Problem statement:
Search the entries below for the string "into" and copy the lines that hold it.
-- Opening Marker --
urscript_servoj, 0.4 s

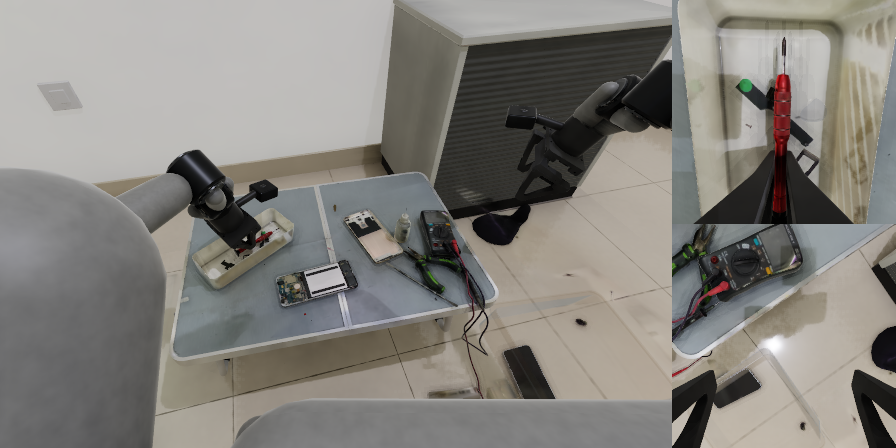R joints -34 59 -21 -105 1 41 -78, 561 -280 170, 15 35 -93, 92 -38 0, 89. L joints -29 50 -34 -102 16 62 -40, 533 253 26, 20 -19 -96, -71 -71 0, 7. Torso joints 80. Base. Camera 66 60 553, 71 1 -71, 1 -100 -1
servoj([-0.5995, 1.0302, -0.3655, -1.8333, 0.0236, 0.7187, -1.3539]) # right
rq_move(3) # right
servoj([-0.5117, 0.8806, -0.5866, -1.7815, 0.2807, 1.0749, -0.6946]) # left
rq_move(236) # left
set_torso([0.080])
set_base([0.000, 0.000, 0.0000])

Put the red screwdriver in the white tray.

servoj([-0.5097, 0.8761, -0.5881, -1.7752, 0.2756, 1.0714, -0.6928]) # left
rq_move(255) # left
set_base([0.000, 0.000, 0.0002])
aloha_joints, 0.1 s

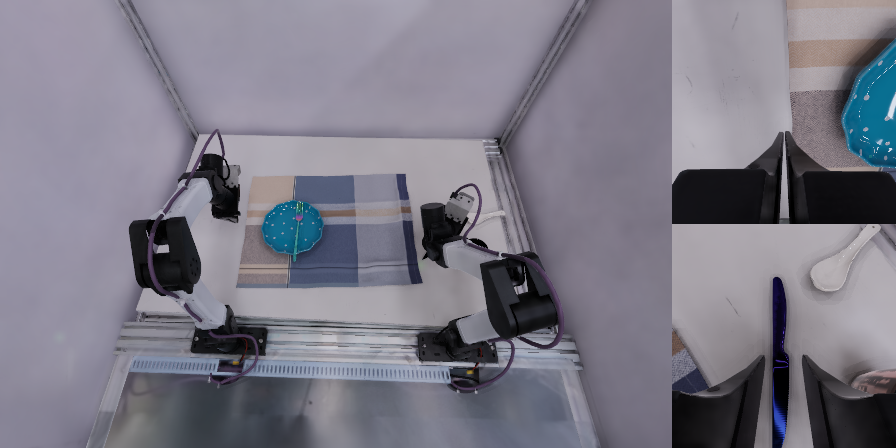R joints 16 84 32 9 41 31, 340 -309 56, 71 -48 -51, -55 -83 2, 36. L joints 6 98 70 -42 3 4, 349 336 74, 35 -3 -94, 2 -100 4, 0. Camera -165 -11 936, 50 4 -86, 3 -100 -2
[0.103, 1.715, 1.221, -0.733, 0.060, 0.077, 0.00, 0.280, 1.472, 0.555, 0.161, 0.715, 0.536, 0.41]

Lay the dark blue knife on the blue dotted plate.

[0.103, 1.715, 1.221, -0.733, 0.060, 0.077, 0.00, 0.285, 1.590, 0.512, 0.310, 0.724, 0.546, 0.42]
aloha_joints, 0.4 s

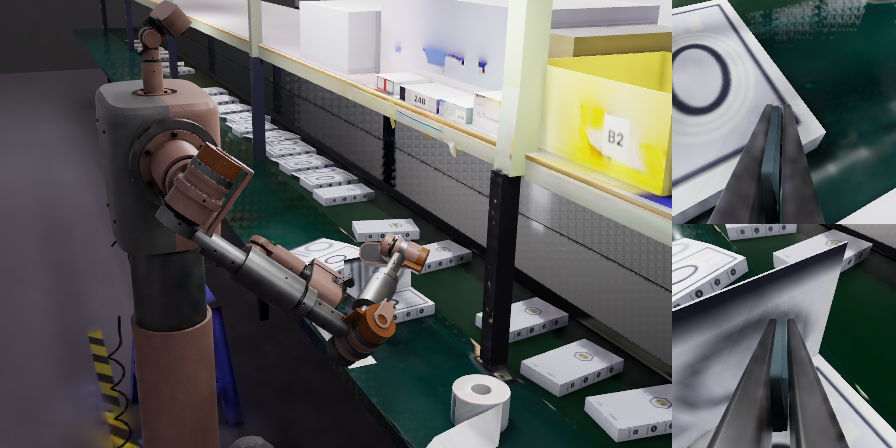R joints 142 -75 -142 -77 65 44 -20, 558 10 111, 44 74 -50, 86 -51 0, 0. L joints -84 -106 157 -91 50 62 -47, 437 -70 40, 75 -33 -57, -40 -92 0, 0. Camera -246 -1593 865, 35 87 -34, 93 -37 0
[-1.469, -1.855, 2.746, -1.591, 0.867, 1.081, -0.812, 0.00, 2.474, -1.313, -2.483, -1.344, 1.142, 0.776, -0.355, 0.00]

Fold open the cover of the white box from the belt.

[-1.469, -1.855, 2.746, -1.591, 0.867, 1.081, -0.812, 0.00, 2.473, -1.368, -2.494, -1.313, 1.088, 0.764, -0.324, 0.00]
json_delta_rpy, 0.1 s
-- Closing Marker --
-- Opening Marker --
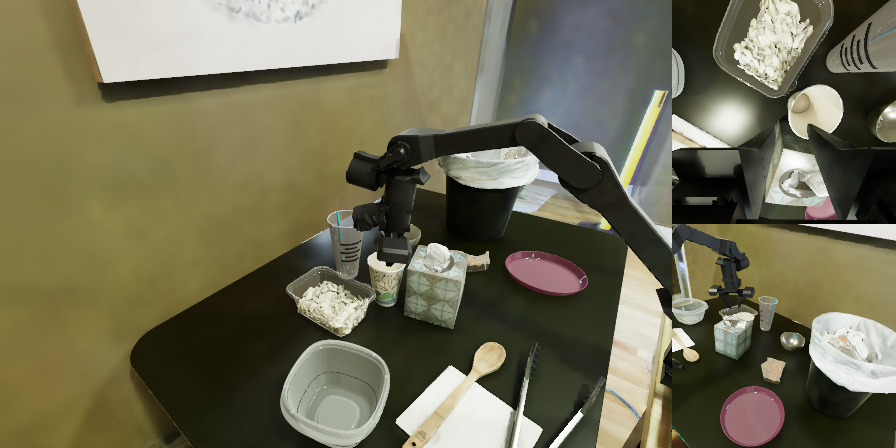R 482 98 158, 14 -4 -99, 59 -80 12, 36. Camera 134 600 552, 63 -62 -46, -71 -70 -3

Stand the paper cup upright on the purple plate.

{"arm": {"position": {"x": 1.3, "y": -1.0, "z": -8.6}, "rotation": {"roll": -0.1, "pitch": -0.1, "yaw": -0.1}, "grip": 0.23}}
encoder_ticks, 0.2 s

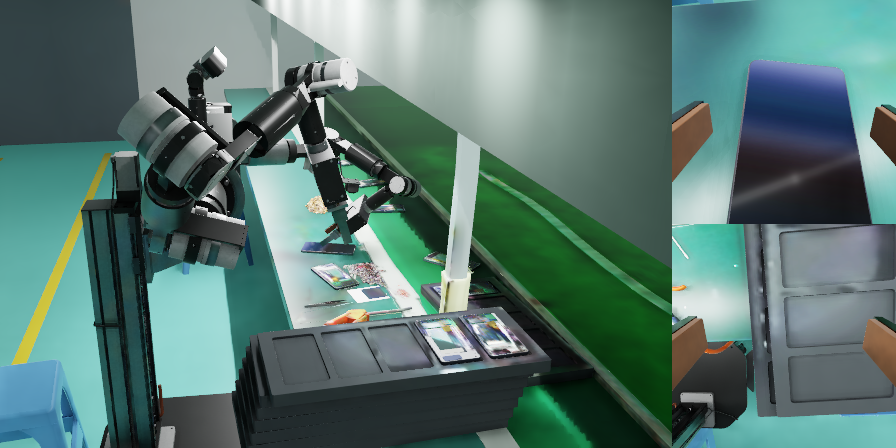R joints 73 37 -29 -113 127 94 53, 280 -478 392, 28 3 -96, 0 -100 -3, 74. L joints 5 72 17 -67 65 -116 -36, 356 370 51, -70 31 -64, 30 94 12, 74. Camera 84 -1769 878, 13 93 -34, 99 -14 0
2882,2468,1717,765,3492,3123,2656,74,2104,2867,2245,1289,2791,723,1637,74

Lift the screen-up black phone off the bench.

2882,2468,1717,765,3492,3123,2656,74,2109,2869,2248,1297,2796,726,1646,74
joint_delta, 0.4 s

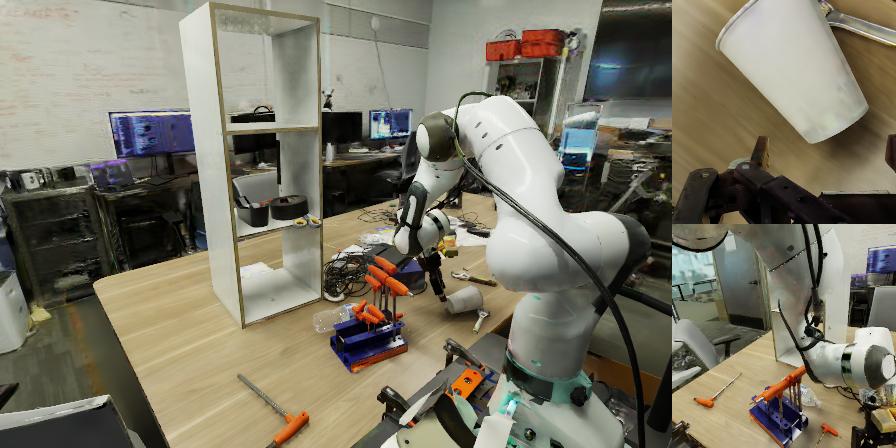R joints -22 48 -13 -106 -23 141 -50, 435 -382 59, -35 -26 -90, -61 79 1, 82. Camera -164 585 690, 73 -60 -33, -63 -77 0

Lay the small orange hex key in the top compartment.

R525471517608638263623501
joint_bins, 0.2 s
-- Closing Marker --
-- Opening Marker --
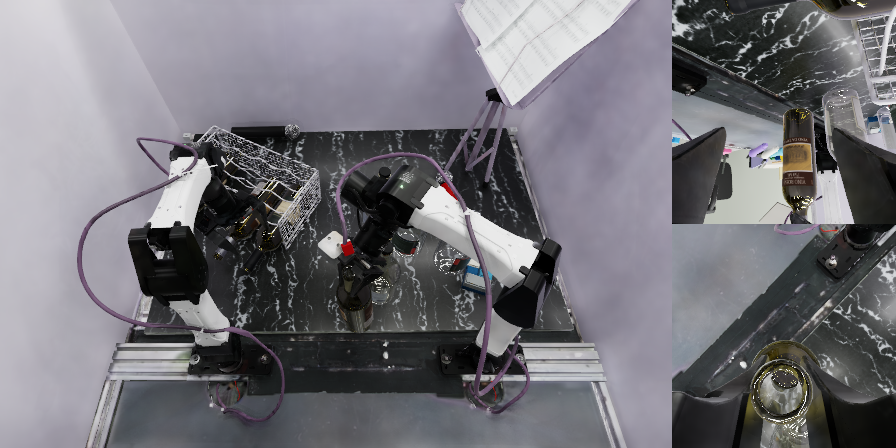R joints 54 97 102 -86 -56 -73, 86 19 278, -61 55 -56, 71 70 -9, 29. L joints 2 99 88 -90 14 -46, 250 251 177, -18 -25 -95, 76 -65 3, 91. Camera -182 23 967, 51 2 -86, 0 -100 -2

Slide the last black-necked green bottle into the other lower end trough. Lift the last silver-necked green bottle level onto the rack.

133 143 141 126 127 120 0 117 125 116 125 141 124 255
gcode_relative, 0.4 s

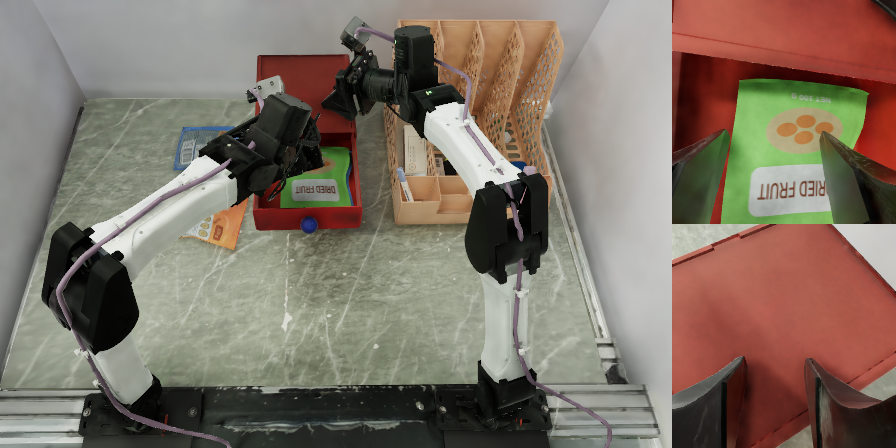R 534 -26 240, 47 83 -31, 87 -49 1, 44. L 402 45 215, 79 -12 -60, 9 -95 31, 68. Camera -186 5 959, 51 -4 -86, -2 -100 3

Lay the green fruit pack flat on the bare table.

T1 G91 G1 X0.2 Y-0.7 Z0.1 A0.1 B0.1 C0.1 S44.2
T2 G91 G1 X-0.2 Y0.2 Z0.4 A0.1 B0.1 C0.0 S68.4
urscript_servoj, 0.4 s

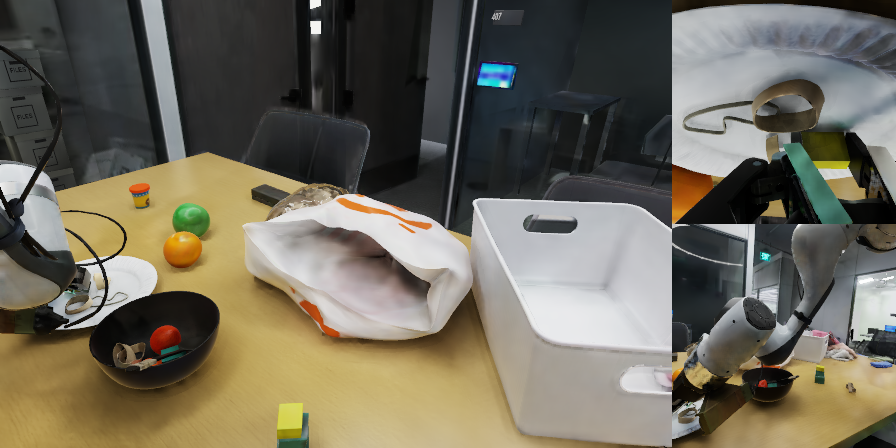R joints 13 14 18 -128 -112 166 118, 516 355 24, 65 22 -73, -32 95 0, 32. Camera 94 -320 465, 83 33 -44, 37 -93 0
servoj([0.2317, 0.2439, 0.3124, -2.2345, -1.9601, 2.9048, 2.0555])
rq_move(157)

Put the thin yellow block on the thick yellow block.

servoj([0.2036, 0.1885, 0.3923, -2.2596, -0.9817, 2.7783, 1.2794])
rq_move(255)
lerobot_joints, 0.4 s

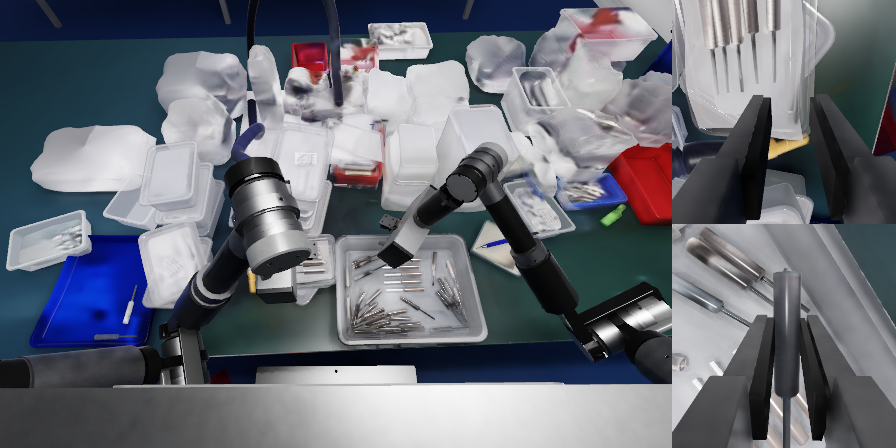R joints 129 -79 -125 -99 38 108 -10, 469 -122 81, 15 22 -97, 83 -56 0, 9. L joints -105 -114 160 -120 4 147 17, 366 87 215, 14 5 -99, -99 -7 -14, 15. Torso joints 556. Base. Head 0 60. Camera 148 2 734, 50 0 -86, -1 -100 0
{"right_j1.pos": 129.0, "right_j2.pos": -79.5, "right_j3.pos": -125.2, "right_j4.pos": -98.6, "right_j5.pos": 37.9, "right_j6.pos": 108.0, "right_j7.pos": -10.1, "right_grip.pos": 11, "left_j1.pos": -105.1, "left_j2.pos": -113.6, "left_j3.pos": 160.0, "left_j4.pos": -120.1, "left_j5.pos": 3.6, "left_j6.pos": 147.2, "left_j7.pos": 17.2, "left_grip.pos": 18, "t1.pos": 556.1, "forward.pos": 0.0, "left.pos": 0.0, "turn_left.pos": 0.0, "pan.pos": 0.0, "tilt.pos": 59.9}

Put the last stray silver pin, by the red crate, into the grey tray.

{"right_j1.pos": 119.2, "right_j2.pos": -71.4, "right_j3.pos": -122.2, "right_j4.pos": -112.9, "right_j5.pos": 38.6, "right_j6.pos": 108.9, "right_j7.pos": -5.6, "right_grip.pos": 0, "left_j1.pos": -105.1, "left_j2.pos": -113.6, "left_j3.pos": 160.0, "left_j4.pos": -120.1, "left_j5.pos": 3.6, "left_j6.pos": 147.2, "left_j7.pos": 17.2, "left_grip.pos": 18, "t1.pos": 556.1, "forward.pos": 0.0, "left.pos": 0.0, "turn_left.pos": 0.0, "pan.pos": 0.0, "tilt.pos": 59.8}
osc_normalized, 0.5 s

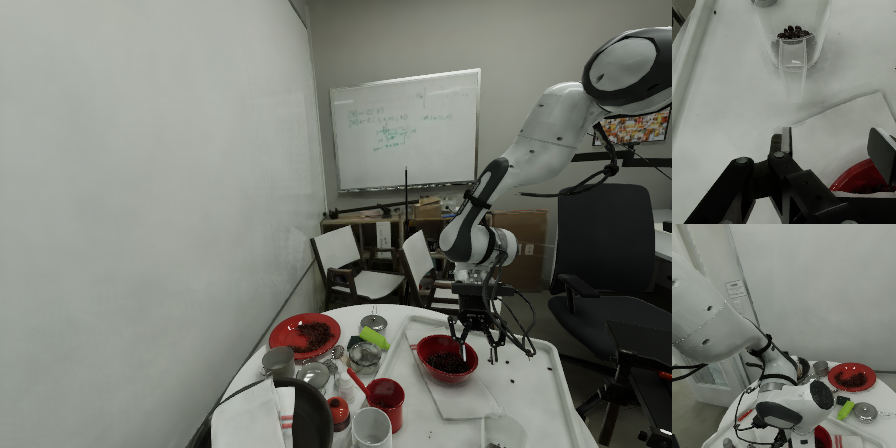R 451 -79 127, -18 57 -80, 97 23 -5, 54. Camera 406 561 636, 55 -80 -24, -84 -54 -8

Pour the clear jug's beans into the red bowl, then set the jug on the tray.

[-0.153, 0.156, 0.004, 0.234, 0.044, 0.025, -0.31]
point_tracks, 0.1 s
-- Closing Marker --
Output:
Slide the last black-necked green bottle into the other lower end trough. Lift the last silver-necked green bottle level onto the rack.
Put the last stray silver pin, by the red crate, into the grey tray.
Pour the clear jug's beans into the red bowl, then set the jug on the tray.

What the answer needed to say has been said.